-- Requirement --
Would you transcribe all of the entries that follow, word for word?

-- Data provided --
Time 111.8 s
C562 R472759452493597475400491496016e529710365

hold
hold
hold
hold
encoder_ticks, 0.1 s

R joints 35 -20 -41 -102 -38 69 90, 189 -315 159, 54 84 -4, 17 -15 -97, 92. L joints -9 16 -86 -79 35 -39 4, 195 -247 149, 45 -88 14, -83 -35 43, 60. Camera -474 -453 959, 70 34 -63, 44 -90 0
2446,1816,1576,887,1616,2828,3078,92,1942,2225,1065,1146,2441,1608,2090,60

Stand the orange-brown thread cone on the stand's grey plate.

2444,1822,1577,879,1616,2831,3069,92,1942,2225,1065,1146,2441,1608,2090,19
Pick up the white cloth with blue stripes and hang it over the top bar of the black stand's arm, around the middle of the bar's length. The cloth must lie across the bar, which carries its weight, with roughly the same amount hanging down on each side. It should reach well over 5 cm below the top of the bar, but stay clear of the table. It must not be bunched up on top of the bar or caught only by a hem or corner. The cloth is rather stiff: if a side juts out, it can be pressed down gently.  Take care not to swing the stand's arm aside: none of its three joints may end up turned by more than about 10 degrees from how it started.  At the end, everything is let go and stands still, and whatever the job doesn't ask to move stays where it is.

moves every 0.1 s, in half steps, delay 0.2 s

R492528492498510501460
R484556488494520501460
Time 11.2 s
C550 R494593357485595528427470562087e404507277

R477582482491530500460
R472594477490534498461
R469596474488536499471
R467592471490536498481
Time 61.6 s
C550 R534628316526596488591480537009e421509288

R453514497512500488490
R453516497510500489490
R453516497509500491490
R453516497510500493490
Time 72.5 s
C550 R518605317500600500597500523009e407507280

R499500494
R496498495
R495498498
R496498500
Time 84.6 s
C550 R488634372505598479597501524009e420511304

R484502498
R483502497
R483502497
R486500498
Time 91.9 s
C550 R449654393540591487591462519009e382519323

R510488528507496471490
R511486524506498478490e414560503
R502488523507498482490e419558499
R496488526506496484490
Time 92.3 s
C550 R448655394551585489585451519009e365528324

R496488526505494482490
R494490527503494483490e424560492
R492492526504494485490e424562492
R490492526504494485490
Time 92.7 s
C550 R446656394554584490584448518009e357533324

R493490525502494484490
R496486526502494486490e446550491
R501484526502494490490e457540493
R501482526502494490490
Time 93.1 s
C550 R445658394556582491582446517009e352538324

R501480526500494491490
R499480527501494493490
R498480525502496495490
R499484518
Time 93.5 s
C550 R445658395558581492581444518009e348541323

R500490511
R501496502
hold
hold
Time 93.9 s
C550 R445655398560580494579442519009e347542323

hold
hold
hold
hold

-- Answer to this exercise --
Time 111.8 s
C562 R472759452493597475400491496016e529710365

hold
hold
hold
hold
encoder_ticks, 0.1 s

R joints 35 -20 -41 -102 -38 69 90, 189 -315 159, 54 84 -4, 17 -15 -97, 92. L joints -9 16 -86 -79 35 -39 4, 195 -247 149, 45 -88 14, -83 -35 43, 60. Camera -474 -453 959, 70 34 -63, 44 -90 0
2446,1816,1576,887,1616,2828,3078,92,1942,2225,1065,1146,2441,1608,2090,60

Stand the orange-brown thread cone on the stand's grey plate.

2444,1822,1577,879,1616,2831,3069,92,1942,2225,1065,1146,2441,1608,2090,19
Pick up the white cloth with blue stripes and hang it over the top bar of the black stand's arm, around the middle of the bar's length. The cloth must lie across the bar, which carries its weight, with roughly the same amount hanging down on each side. It should reach well over 5 cm below the top of the bar, but stay clear of the table. It must not be bunched up on top of the bar or caught only by a hem or corner. The cloth is rather stiff: if a side juts out, it can be pressed down gently.  Take care not to swing the stand's arm aside: none of its three joints may end up turned by more than about 10 degrees from how it started.  At the end, everything is let go and stands still, and whatever the job doesn't ask to move stays where it is.

moves every 0.1 s, in half steps, delay 0.2 s

R492528492498510501460
R484556488494520501460
Time 11.2 s
C550 R494593357485595528427470562087e404507277

R477582482491530500460
R472594477490534498461
R469596474488536499471
R467592471490536498481
Time 61.6 s
C550 R534628316526596488591480537009e421509288

R453514497512500488490
R453516497510500489490
R453516497509500491490
R453516497510500493490
Time 72.5 s
C550 R518605317500600500597500523009e407507280

R499500494
R496498495
R495498498
R496498500
Time 84.6 s
C550 R488634372505598479597501524009e420511304

R484502498
R483502497
R483502497
R486500498
Time 91.9 s
C550 R449654393540591487591462519009e382519323

R510488528507496471490
R511486524506498478490e414560503
R502488523507498482490e419558499
R496488526506496484490
Time 92.3 s
C550 R448655394551585489585451519009e365528324

R496488526505494482490
R494490527503494483490e424560492
R492492526504494485490e424562492
R490492526504494485490
Time 92.7 s
C550 R446656394554584490584448518009e357533324

R493490525502494484490
R496486526502494486490e446550491
R501484526502494490490e457540493
R501482526502494490490
Time 93.1 s
C550 R445658394556582491582446517009e352538324

R501480526500494491490
R499480527501494493490
R498480525502496495490
R499484518
Time 93.5 s
C550 R445658395558581492581444518009e348541323

R500490511
R501496502
hold
hold
Time 93.9 s
C550 R445655398560580494579442519009e347542323

hold
hold
hold
hold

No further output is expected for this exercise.